Queers have been forced into a third category of gender: normative man, normative woman, and the elusive, unidentifiable queer—capital Q.
Here, I mean to define the social gender of queerness, a phenomenon I’ve recently noticed. This is not to be confused with genderqueer or any non-binary identity. This third gender of queerness is nothing anyone can actually fully embody or identify with.
It’s a subconscious label only used for social situations, most often used when we decide how to treat someone. We don’t use it to accurately describe their sexual tastes or internal gender identity. It’s not for a census or anything. This third gender of queerness is a way to both punish those who are different and find others like you. It is a label cishets continue to give queers and that queers allow themselves to fall into, or occasionally, reject.
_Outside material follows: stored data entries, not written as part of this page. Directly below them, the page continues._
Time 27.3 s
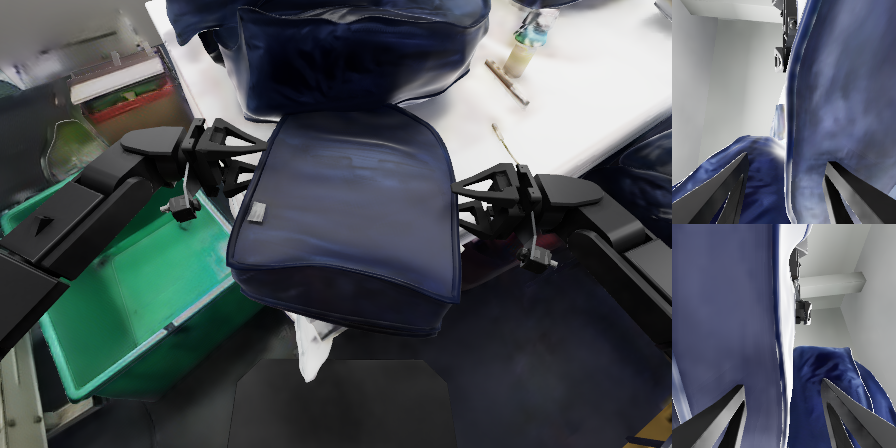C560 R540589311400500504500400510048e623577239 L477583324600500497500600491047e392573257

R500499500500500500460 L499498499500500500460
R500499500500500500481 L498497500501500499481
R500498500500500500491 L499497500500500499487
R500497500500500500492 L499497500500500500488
How do we ALL force this third gender?
We do it every day. It’s the presumed identification of an effeminate gay man by their flowery blouse, a trans woman by their velvet tone of voice, a non-binary person by their electric blue hair, or a bisexual by their eclectic taste in music. You believe this person is queer because they seem to talk, look, and act queer; they do all the things you believe a queer person would do. All of a sudden, you believe you’ve hit the nail on the head and you put them in the third social category: queer.
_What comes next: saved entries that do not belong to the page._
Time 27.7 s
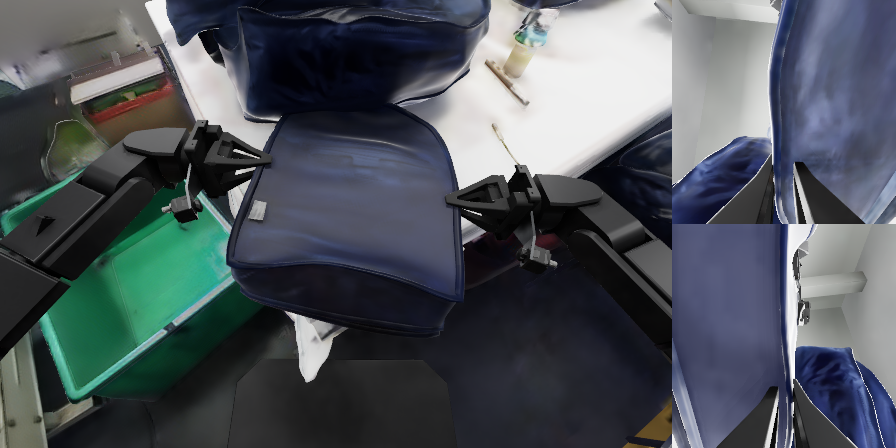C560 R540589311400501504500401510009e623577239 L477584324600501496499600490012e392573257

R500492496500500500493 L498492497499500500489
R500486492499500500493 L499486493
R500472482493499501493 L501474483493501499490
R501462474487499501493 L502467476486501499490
Sometimes you might even be right! But this process is not on purpose most of the time. I don’t believe we intend to see the world this way, it just happens.
Normative means this person follows the rules, whether they mean to or not. It means we all have silently agreed the specific combination of 2-in-1 shampoo, basketball shorts, and a grimy little goatee will more often than not, mean you are speaking to a man. This person could be a cishet woman for all we know, but if they followed the arbitrary social rules of what a man looked like, they could fit into that box and be granted all those specific privileges.
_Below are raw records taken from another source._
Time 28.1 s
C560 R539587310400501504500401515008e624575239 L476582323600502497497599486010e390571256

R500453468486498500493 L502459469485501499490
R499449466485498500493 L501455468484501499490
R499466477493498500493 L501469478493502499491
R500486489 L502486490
What about queer men and women? Aren’t they both queer and men or women?
Of course, they are, but I’m talking about social categories of gender, not the internal ones. I have noticed that queer men and women are read as either normative or queer, not both. Their otherness, this third category of queerness, is placed upon them before their actual internal gender is, so even if they are cisgender, they are lumped into Queer.
As the character Roy Cohn in “Angels in America” said it best: What you are is defined entirely by who you are.
Can we get some examples?
Your social status defines if you are treated like a man, woman, or Queer. Any male librarian or women-run mechanic shop could fall into this third gender. You could be a straight guy who just likes cardigans but everyone might think you’re a raging homo! You could be a cis girl who likes her hair short, but everyone confuses you for Elliot Page.
It doesn’t matter what you actually identify with. Until declared, non-normative cishets can also fall into this Queer space.
Here’s another example if you’re still confused: Imane Khelif, a cisgender woman, competed in the Olympics for women’s boxing, but because of her appearance and ethnic features, she was gendered as ‘queer’. Many news outlets ran a smear campaign against her, promoting ideas that she was “really a man,” to fuel the fear of trans women.
However, she’s not a trans woman, she’s an Algerian cis woman who boxes. But this reality didn’t matter because she was pushed into the box of Queer. Not a man because she was clearly feminine, not a woman because she didn’t reach those standards, but Queer because she looked different.
They put her under a specific light, took her mannerisms, facial features, height, weight, musculature, and clothing, and put it into our formula of man, woman, or Queer and determined that she has failed masculinity, femininity, and can only be discarded to Queer. She was effectively punished for looking different. Not for actually being queer, but for what other people’s ideas of queerness were.
How are trans people affected?
Many trans people experience a dramatic shift from being treated as “normative” to being treated as queer after transitioning, even if they’ve always been queer. Connor Hampton, a trans sophomore at Cal Poly Pomona, says it can drastically affect one’s mental health.
“[Being othered has] affected my relationships mainly,” Hampton said. “How some people stay away from me or weren’t allowed to be around me as a teen. I used to be pretty popular when I didn’t identify as queer. So when that switch flipped, some people changed and…didn’t like me just because.” Hampton said.
Okay, that was a lot of jargon but what do we do with this information? Listen here, reader. This is all I ask of you.
Notice: How do you identify someone you haven’t met? How do you interpret their gender? How do you decide what to say, and how to act? Challenge yourself to notice your intentions. Consider how you would treat others around you if you suddenly perceived them as queer.